Wednesday, April 19, 2006

Pay Enough or Don't Pay at All

Following up on the earlier post on the fact that monetary incentives might lead to worse outcomes, a paper by Uri Gneezy and Aldo Rustichini further confirms that monetary incentives can actually reduce performance. However, they also find that larger monetary incentives do increase performance. The paper can be found here. Here is the abstract:

Economists usually assume that monetary incentives improve performance, and psychologists claim that the opposite may happen. We present and discuss a set of experiments designed to test these contrasting claims.

We found that the effect of monetary compensation on performance was not monotonic. In the treatments in which money was offered, a larger amount yielded a higher performance. However, offering money did not always produce an improvement: subjects who were offered monetary incentives performed more poorly than those who were offered no compensation. Several possible interpretations of the results are discussed.




Their results are based on two experiments. In the first experiment, students answered questions on a test which largely tested effort. All students were promised a fixed payment for participation; however, some students were paid an additional sum based on the number of questions they answered correctly. One group was given 10 cents per correct answer, another $1 per correct answer, and another $3 per correct answer. The group getting 10 cents per correct answer performed significantly worse than the group not getting any additional payment (and this group did worse then the $1 and $3 groups).
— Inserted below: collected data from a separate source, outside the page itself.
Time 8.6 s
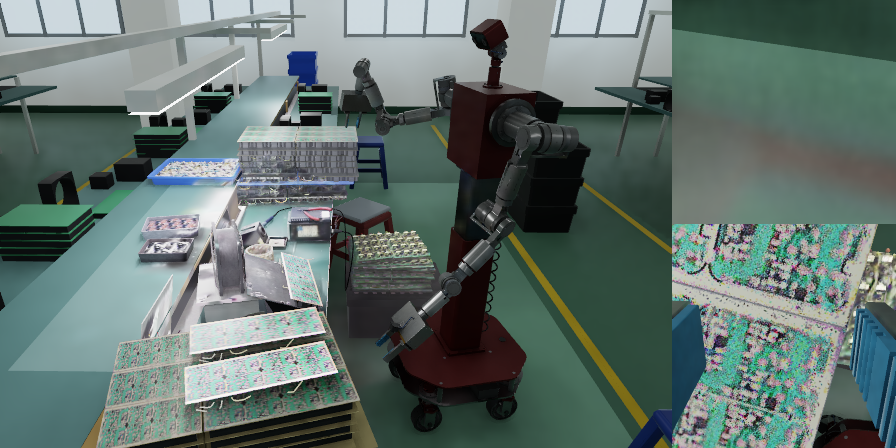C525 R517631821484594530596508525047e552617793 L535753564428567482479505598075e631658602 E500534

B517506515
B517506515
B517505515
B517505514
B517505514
In the second experiment, the researchers introduced incentives to a public service day which occurs regularly in Israel. Apparently, certain days during the year students take to the streets to collect donations for various causes. Three groups of students were studies. In one group, no additional incentives were introduced. In another group students received 1 percent of what they raised. And in the other group they received 10 percent of what they raised. In both of the treatment groups it was made clear that the money was being paid by the researchers and was not coming out of the money that was being raised. Again, the no treatment group out performed the small incentive group, and in this experiment they equaled the high treatment group.